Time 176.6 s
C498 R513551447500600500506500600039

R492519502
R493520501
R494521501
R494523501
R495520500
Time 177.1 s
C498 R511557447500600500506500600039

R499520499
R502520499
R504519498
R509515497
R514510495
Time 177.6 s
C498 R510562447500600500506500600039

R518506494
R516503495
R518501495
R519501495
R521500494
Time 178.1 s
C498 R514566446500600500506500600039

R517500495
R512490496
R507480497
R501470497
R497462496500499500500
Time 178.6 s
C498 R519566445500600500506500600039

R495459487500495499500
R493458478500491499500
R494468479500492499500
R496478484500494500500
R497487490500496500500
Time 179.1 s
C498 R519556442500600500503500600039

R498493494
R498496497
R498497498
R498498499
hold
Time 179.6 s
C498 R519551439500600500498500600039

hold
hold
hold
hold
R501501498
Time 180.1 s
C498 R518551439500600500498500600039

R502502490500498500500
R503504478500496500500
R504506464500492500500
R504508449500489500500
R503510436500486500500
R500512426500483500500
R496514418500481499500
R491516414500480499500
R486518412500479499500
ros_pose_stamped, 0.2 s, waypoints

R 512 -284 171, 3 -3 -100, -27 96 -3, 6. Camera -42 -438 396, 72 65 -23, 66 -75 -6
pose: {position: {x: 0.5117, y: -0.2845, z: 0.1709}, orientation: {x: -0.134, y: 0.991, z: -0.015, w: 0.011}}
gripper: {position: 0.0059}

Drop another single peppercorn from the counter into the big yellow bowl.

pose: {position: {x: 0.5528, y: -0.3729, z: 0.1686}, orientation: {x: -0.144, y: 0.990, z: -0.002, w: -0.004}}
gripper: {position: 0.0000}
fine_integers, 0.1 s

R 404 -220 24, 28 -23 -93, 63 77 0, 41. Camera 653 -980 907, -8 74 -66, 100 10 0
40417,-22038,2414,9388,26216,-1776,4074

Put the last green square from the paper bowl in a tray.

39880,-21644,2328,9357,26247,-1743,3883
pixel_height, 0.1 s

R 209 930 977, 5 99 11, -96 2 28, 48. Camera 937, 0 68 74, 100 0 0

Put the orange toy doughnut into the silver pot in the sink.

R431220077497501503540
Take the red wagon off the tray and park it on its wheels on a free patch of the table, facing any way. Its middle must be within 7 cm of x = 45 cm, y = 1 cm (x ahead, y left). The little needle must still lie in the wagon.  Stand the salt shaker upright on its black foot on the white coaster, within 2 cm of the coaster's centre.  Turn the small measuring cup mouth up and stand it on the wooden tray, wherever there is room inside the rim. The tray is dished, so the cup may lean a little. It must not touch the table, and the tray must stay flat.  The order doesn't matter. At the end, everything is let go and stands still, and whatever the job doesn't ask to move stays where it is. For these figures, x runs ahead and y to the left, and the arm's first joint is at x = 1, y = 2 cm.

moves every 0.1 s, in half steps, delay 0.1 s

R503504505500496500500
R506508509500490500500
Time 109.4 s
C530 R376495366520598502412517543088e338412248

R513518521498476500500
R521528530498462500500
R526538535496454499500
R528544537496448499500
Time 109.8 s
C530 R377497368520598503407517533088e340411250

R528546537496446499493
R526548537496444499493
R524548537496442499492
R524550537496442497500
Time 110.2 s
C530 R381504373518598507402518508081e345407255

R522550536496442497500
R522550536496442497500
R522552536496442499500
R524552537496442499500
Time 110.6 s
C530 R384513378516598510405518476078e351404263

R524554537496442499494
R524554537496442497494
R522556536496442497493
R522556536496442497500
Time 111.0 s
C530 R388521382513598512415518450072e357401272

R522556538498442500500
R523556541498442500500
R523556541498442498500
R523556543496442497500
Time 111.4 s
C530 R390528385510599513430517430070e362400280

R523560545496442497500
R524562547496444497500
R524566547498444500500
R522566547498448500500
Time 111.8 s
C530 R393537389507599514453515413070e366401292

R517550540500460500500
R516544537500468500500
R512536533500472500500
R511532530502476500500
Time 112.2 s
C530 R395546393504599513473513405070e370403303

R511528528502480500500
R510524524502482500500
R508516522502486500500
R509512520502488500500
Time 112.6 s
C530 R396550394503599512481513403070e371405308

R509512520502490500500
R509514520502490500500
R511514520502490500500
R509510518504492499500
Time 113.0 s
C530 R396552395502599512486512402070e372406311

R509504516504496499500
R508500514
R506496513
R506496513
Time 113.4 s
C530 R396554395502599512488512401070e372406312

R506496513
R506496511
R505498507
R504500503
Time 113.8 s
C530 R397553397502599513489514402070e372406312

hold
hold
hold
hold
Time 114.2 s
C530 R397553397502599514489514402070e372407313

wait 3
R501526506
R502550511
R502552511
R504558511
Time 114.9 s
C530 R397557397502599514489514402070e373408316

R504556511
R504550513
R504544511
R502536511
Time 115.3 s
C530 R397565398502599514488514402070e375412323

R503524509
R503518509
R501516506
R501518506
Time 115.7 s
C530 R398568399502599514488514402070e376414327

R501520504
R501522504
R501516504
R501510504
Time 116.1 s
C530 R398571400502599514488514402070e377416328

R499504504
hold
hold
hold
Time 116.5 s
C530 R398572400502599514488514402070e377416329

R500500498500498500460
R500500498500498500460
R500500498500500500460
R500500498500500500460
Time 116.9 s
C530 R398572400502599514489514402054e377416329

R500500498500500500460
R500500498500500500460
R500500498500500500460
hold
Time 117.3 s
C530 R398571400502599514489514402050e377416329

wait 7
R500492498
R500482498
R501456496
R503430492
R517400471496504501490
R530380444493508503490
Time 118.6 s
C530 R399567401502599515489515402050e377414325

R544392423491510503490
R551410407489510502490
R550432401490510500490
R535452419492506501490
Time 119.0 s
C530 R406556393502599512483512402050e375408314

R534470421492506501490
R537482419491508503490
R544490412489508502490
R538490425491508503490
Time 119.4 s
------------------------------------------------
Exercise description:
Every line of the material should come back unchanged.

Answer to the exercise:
Time 176.6 s
C498 R513551447500600500506500600039

R492519502
R493520501
R494521501
R494523501
R495520500
Time 177.1 s
C498 R511557447500600500506500600039

R499520499
R502520499
R504519498
R509515497
R514510495
Time 177.6 s
C498 R510562447500600500506500600039

R518506494
R516503495
R518501495
R519501495
R521500494
Time 178.1 s
C498 R514566446500600500506500600039

R517500495
R512490496
R507480497
R501470497
R497462496500499500500
Time 178.6 s
C498 R519566445500600500506500600039

R495459487500495499500
R493458478500491499500
R494468479500492499500
R496478484500494500500
R497487490500496500500
Time 179.1 s
C498 R519556442500600500503500600039

R498493494
R498496497
R498497498
R498498499
hold
Time 179.6 s
C498 R519551439500600500498500600039

hold
hold
hold
hold
R501501498
Time 180.1 s
C498 R518551439500600500498500600039

R502502490500498500500
R503504478500496500500
R504506464500492500500
R504508449500489500500
R503510436500486500500
R500512426500483500500
R496514418500481499500
R491516414500480499500
R486518412500479499500
ros_pose_stamped, 0.2 s, waypoints

R 512 -284 171, 3 -3 -100, -27 96 -3, 6. Camera -42 -438 396, 72 65 -23, 66 -75 -6
pose: {position: {x: 0.5117, y: -0.2845, z: 0.1709}, orientation: {x: -0.134, y: 0.991, z: -0.015, w: 0.011}}
gripper: {position: 0.0059}

Drop another single peppercorn from the counter into the big yellow bowl.

pose: {position: {x: 0.5528, y: -0.3729, z: 0.1686}, orientation: {x: -0.144, y: 0.990, z: -0.002, w: -0.004}}
gripper: {position: 0.0000}
fine_integers, 0.1 s

R 404 -220 24, 28 -23 -93, 63 77 0, 41. Camera 653 -980 907, -8 74 -66, 100 10 0
40417,-22038,2414,9388,26216,-1776,4074

Put the last green square from the paper bowl in a tray.

39880,-21644,2328,9357,26247,-1743,3883
pixel_height, 0.1 s

R 209 930 977, 5 99 11, -96 2 28, 48. Camera 937, 0 68 74, 100 0 0

Put the orange toy doughnut into the silver pot in the sink.

R431220077497501503540
Take the red wagon off the tray and park it on its wheels on a free patch of the table, facing any way. Its middle must be within 7 cm of x = 45 cm, y = 1 cm (x ahead, y left). The little needle must still lie in the wagon.  Stand the salt shaker upright on its black foot on the white coaster, within 2 cm of the coaster's centre.  Turn the small measuring cup mouth up and stand it on the wooden tray, wherever there is room inside the rim. The tray is dished, so the cup may lean a little. It must not touch the table, and the tray must stay flat.  The order doesn't matter. At the end, everything is let go and stands still, and whatever the job doesn't ask to move stays where it is. For these figures, x runs ahead and y to the left, and the arm's first joint is at x = 1, y = 2 cm.

moves every 0.1 s, in half steps, delay 0.1 s

R503504505500496500500
R506508509500490500500
Time 109.4 s
C530 R376495366520598502412517543088e338412248

R513518521498476500500
R521528530498462500500
R526538535496454499500
R528544537496448499500
Time 109.8 s
C530 R377497368520598503407517533088e340411250

R528546537496446499493
R526548537496444499493
R524548537496442499492
R524550537496442497500
Time 110.2 s
C530 R381504373518598507402518508081e345407255

R522550536496442497500
R522550536496442497500
R522552536496442499500
R524552537496442499500
Time 110.6 s
C530 R384513378516598510405518476078e351404263

R524554537496442499494
R524554537496442497494
R522556536496442497493
R522556536496442497500
Time 111.0 s
C530 R388521382513598512415518450072e357401272

R522556538498442500500
R523556541498442500500
R523556541498442498500
R523556543496442497500
Time 111.4 s
C530 R390528385510599513430517430070e362400280

R523560545496442497500
R524562547496444497500
R524566547498444500500
R522566547498448500500
Time 111.8 s
C530 R393537389507599514453515413070e366401292

R517550540500460500500
R516544537500468500500
R512536533500472500500
R511532530502476500500
Time 112.2 s
C530 R395546393504599513473513405070e370403303

R511528528502480500500
R510524524502482500500
R508516522502486500500
R509512520502488500500
Time 112.6 s
C530 R396550394503599512481513403070e371405308

R509512520502490500500
R509514520502490500500
R511514520502490500500
R509510518504492499500
Time 113.0 s
C530 R396552395502599512486512402070e372406311

R509504516504496499500
R508500514
R506496513
R506496513
Time 113.4 s
C530 R396554395502599512488512401070e372406312

R506496513
R506496511
R505498507
R504500503
Time 113.8 s
C530 R397553397502599513489514402070e372406312

hold
hold
hold
hold
Time 114.2 s
C530 R397553397502599514489514402070e372407313

wait 3
R501526506
R502550511
R502552511
R504558511
Time 114.9 s
C530 R397557397502599514489514402070e373408316

R504556511
R504550513
R504544511
R502536511
Time 115.3 s
C530 R397565398502599514488514402070e375412323

R503524509
R503518509
R501516506
R501518506
Time 115.7 s
C530 R398568399502599514488514402070e376414327

R501520504
R501522504
R501516504
R501510504
Time 116.1 s
C530 R398571400502599514488514402070e377416328

R499504504
hold
hold
hold
Time 116.5 s
C530 R398572400502599514488514402070e377416329

R500500498500498500460
R500500498500498500460
R500500498500500500460
R500500498500500500460
Time 116.9 s
C530 R398572400502599514489514402054e377416329

R500500498500500500460
R500500498500500500460
R500500498500500500460
hold
Time 117.3 s
C530 R398571400502599514489514402050e377416329

wait 7
R500492498
R500482498
R501456496
R503430492
R517400471496504501490
R530380444493508503490
Time 118.6 s
C530 R399567401502599515489515402050e377414325

R544392423491510503490
R551410407489510502490
R550432401490510500490
R535452419492506501490
Time 119.0 s
C530 R406556393502599512483512402050e375408314

R534470421492506501490
R537482419491508503490
R544490412489508502490
R538490425491508503490
Time 119.4 s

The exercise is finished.